Snowflake Bulk Loader

Description

The Snowflake Bulk Loader transform utilizes the Snowflake Copy command to load data as opposed to sending individual insert statements through the Table Output transform. It performs this bulk load as a 3 step process:

Write the data to local temp files.
Run a put statement to copy the local files to a Snowflake stage.
Run a copy command to bulk load the data from the Snowflake stage to a table.

Supported Engines

Hop Engine

Supported

Spark

Maybe Supported

Flink

Maybe Supported

Dataflow

Maybe Supported

Options

Bulk loader tab

Connection: The database connection to use when bulk loading
Schema: (Optional) The schema containing the table being loaded.
Table name: The name of the table being loaded.
Staging location type: The type of Snowflake stage to use to store the files.
- User Location: Uses the user’s home directory to store the files being loaded.
- Table Location: Uses the table’s internal stage to store the files being loaded.
- Internal Stage: Use an already created internal stage tos tore the files being loaded.
Internal Stage Name: (When Staging location type = Internal stage) The name of the internal stage to use.
Work directory: The local work directory to store temporary files before they are loaded to snowflake.
On Error: (Abort, Skip File, Skip File Percent, Continue) The behavior when errors are encountered on a load.
Error limit: (When On Error = Skip File or Skip File Percent) The error limit before the file should be skipped. If empty or 0 the file will be skipped on the first error.
Split load every … rows: Breaking the temp files into multiple smaller files will allow Snowflake to perform the bulk load in parallel, thus improving performance. This is the number of rows each file should contain.
Remove files after load: (Y/N) Should the files be removed from the Snowflake stage after the load? You also need to set variable SNOWFLAKE_DEBUG_MODE to true to keep the files.

Data type tab

Data type: The type of the data being bulk loaded.
- CSV:
- Trim whitespace: (Y/N) Should any whitespace around field values be trimmed when loading Snowflake.
- Null if: A comma delimited list of strings that should be converted to null when loading Snowflake. The strings do not need to be quoted.
- Error on column count mismatch: If the number of columns in the table, do not match the number of columns output do not load the line and throw an error.
- JSON: The data being loaded is received on the input stream in a single field containing JSON.
- Remove nulls: Should nulls in the JSON be removed thus lowering the amount of storage required.
- Ignore UTF8 errors?: Ignore any UTF8 character encoding errors when parsing the JSON.
- Allow duplicate elements: Allow the JSON to contain the same element multiple times. If the same element occurs multiple times, the last value for the element will be stored in Snowflake.
- Parse octal numbers: Parse any numbers stored in the JSON as Octal instead of decimal.

Fields tab

Data type CSV
- Specifying fields: (Y/N) Is the mapping of fields from Hop to Snowflake being explicitly specified.

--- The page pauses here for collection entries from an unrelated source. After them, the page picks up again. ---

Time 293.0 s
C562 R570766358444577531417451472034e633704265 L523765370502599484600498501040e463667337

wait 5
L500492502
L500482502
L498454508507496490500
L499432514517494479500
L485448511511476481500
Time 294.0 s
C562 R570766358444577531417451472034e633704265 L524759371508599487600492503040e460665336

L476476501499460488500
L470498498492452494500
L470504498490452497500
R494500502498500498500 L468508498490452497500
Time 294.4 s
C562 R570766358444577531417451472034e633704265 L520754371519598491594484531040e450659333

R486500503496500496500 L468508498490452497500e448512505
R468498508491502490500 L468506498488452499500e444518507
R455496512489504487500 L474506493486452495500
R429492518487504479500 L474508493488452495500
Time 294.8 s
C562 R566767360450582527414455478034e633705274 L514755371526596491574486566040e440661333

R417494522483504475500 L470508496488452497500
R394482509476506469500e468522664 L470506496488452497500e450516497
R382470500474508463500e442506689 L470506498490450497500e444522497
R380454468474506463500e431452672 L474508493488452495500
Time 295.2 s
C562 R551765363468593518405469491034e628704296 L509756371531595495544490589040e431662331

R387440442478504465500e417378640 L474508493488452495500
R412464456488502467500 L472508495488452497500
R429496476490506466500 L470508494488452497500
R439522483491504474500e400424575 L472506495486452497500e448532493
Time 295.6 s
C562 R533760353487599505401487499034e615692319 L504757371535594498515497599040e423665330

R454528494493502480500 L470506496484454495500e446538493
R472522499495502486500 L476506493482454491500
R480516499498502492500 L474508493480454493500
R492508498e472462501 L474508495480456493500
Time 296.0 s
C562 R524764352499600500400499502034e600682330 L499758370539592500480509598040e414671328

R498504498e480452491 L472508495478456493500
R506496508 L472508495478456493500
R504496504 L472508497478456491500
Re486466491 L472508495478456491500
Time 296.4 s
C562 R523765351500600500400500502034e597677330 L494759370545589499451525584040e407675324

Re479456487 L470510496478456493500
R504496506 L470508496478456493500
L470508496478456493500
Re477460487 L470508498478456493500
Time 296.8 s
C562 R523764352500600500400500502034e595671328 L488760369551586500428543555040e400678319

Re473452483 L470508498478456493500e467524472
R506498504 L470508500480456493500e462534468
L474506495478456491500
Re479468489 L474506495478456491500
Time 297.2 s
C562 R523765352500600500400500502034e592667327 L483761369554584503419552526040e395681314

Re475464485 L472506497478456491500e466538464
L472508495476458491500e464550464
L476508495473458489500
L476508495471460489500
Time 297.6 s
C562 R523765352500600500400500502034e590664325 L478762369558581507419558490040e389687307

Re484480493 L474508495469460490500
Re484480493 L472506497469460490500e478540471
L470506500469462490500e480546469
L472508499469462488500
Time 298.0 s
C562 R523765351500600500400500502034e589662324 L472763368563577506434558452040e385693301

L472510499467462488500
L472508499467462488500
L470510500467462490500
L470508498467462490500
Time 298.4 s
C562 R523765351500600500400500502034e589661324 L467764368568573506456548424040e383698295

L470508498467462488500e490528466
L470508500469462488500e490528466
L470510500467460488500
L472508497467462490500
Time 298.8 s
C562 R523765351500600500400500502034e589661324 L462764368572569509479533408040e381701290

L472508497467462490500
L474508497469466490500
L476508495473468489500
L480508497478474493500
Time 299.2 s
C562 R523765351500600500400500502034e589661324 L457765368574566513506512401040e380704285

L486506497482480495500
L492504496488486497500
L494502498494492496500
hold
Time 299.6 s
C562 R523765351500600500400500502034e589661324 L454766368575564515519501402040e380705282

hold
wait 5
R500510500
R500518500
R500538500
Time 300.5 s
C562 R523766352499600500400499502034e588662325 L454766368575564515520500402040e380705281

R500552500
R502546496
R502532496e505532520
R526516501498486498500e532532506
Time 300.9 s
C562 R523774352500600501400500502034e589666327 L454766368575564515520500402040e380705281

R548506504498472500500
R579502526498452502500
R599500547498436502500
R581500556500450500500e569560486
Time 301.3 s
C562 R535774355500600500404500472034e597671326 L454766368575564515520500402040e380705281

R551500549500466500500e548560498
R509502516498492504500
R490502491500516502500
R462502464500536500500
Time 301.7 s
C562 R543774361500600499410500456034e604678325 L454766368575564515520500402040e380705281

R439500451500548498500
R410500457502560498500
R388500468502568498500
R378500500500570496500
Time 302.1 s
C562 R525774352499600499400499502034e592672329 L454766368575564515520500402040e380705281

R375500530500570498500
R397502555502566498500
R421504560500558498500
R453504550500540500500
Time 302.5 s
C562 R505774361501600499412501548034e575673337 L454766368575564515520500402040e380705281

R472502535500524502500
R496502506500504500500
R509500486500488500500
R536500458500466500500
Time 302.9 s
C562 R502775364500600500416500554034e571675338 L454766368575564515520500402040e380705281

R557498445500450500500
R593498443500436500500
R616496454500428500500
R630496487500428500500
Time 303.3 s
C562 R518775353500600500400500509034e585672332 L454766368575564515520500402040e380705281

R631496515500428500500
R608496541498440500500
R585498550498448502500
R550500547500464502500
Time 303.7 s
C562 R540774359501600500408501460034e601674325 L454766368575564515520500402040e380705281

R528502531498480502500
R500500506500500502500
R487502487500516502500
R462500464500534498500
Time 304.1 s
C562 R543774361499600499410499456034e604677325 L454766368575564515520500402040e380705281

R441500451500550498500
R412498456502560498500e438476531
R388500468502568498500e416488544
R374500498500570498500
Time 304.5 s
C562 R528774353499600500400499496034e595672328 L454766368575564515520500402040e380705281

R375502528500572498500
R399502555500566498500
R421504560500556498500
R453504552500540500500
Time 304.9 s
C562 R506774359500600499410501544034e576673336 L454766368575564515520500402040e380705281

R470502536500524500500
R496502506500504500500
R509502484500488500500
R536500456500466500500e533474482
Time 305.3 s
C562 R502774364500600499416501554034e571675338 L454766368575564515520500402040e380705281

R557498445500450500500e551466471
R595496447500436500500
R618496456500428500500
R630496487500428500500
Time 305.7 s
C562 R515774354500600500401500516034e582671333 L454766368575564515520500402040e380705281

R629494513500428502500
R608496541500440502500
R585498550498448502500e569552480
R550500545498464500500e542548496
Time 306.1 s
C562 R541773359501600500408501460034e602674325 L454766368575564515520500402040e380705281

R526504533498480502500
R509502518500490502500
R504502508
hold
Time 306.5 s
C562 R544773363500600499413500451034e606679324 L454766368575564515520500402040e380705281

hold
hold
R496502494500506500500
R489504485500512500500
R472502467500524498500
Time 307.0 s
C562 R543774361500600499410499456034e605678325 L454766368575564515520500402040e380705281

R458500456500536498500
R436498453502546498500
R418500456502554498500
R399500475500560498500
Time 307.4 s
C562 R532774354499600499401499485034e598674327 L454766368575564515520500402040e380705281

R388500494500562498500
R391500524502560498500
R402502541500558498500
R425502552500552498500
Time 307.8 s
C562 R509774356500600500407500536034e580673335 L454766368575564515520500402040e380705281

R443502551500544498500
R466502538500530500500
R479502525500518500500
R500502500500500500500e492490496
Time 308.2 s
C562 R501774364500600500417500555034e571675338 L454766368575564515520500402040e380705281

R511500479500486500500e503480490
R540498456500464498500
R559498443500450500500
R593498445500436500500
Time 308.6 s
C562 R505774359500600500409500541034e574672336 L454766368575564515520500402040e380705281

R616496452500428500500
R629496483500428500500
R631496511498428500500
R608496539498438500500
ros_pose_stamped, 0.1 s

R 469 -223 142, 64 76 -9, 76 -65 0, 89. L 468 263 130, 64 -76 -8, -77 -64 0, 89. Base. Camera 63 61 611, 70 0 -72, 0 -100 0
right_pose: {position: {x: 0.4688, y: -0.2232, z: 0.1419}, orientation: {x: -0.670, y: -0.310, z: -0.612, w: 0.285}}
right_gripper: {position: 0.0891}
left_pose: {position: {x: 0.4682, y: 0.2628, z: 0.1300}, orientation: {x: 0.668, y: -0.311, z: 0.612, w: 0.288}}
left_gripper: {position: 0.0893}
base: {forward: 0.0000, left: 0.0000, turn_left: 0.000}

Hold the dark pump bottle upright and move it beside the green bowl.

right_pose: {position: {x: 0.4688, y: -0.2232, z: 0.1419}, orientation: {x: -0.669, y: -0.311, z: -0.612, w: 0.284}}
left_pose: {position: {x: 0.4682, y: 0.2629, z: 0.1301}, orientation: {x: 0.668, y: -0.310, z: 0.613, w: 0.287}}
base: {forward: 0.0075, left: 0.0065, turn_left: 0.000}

If the mapping of the fields is not being specified, the order of the input fields to this transform must match the order of the fields in the table.
- Field mapping table: (When specifying fields is checked.) Fields do not have to be in any order.
- Stream field: The field on the input stream
- Table field: The field in the table to map the input field to.
- Get fields button: Gets the fields from the input stream, and maps them to a field of the same name in the table.
- Enter field mapping button: Opens a window to help users specify the mapping of input fields to table fields.
Data type JSON
- JSON field: The field on the input stream containing the JSON data to be loaded.